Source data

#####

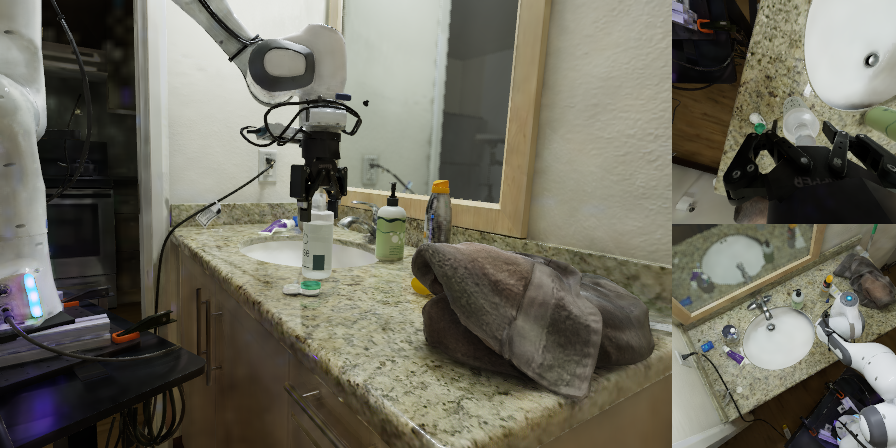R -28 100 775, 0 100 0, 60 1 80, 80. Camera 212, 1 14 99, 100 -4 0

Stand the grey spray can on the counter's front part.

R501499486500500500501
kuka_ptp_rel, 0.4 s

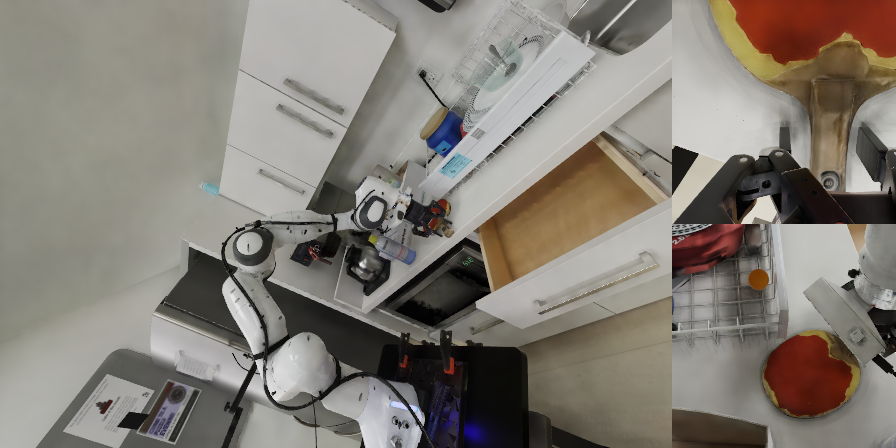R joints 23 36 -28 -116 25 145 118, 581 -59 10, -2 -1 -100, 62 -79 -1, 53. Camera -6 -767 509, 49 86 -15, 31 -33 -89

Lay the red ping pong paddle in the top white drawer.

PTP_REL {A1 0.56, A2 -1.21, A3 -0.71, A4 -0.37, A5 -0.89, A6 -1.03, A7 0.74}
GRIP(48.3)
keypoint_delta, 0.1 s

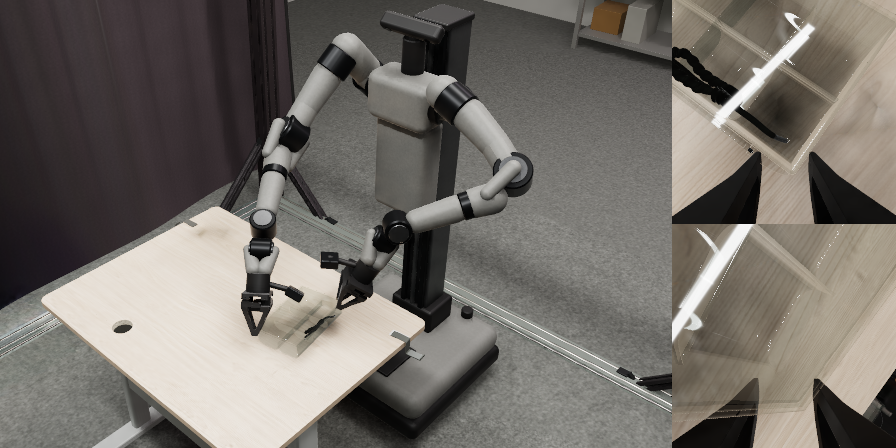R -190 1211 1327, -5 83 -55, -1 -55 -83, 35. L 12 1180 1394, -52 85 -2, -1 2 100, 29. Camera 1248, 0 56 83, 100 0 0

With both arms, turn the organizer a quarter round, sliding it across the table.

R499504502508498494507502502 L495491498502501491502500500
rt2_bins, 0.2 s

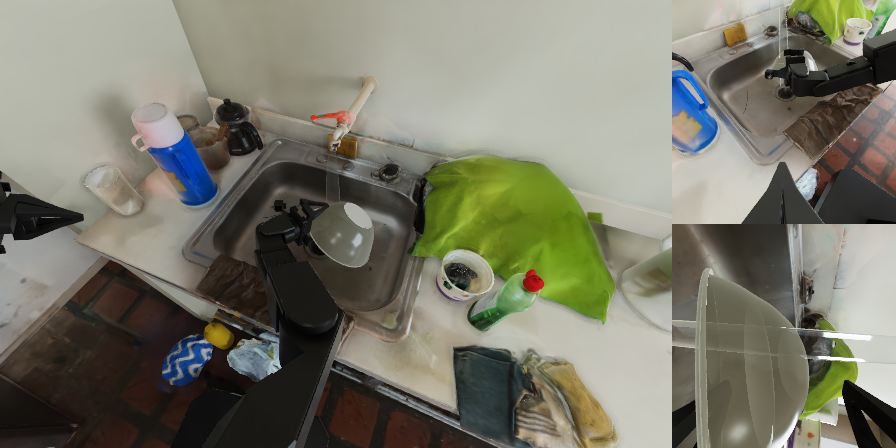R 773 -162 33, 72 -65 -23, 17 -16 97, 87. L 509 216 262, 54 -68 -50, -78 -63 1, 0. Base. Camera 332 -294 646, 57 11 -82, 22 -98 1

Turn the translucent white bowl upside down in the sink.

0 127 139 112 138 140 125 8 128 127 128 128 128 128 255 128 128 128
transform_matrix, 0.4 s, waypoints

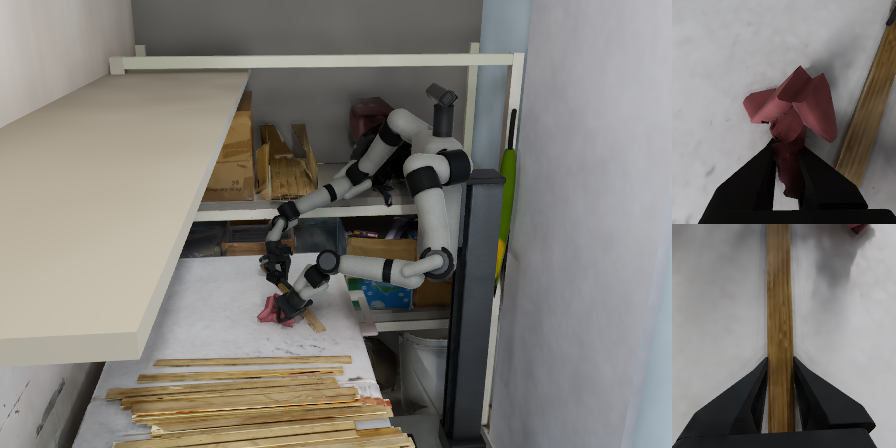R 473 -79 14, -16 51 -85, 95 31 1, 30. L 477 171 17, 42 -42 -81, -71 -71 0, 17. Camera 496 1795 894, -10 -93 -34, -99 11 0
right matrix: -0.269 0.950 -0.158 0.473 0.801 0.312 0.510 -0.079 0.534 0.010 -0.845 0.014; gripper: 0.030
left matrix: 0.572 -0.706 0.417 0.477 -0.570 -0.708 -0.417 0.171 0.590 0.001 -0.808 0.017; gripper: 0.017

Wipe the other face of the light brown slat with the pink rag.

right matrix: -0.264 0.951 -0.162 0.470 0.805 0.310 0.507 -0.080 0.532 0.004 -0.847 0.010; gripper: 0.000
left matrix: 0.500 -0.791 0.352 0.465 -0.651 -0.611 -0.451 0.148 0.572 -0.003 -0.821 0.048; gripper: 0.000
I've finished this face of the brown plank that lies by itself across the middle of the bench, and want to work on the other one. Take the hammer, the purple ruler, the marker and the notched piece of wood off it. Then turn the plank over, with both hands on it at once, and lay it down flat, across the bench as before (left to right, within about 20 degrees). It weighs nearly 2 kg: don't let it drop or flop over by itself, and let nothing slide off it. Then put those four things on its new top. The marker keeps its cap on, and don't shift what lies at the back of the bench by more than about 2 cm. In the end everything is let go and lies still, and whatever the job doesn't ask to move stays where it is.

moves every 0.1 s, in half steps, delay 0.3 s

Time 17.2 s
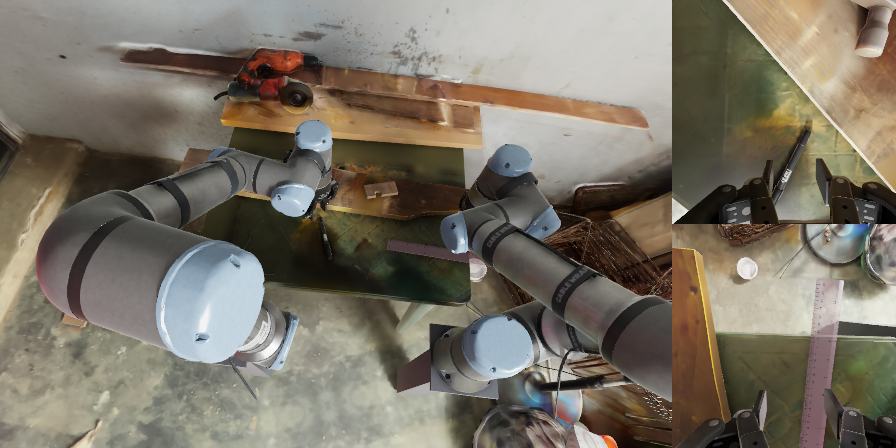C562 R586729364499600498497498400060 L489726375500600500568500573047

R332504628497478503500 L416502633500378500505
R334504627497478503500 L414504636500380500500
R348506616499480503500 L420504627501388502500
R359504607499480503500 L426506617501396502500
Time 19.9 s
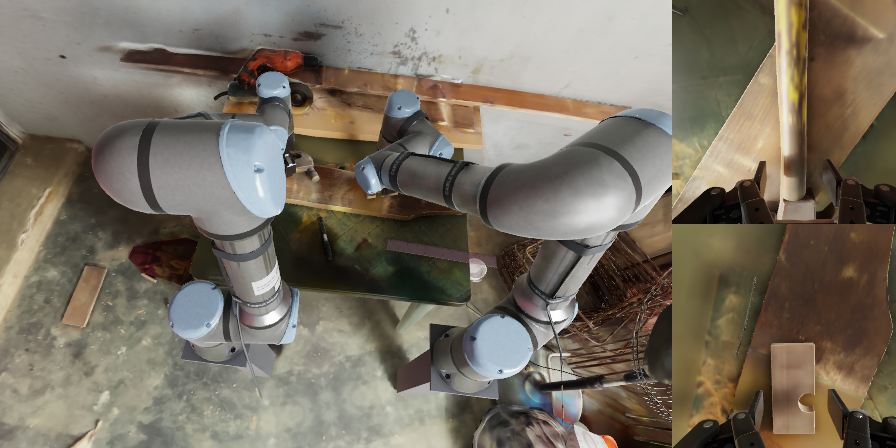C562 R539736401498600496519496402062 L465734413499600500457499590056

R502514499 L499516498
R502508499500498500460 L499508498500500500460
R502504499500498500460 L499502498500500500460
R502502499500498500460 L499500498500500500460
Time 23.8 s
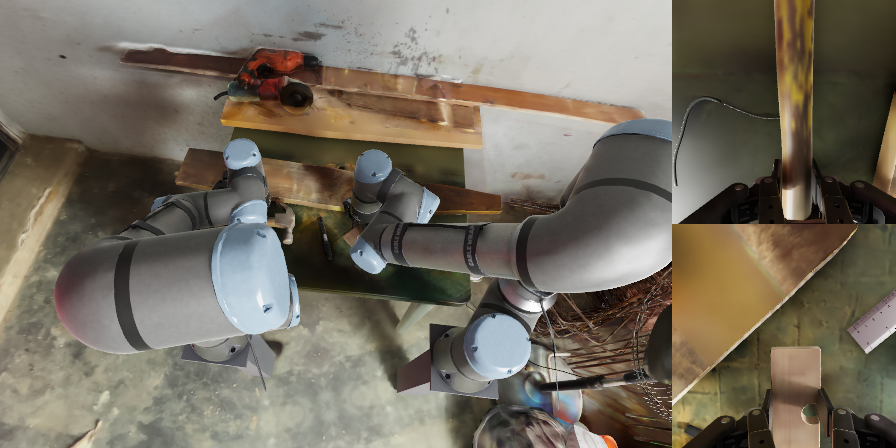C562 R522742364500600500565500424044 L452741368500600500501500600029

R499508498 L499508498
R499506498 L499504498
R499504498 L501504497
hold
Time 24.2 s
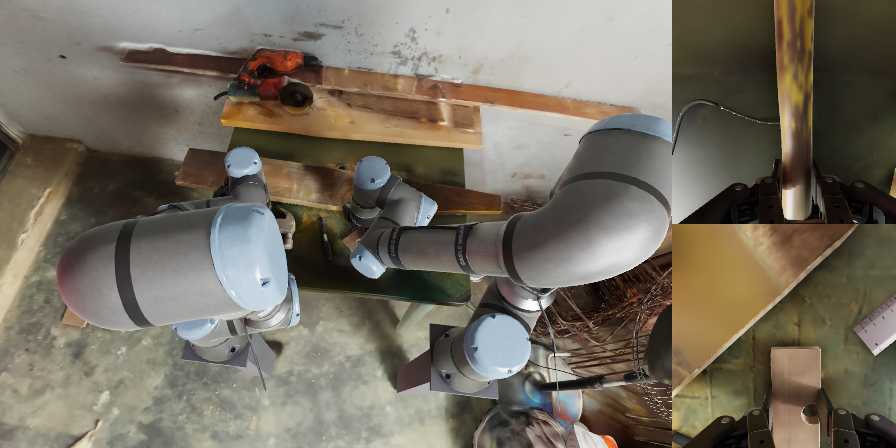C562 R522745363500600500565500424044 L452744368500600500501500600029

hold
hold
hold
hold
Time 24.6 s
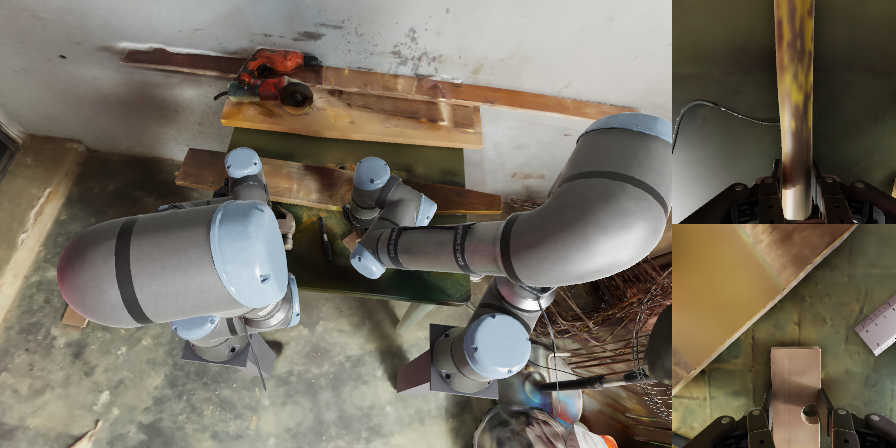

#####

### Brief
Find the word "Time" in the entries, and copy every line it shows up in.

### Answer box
Time 17.2 s
Time 19.9 s
Time 23.8 s
Time 24.2 s
Time 24.6 s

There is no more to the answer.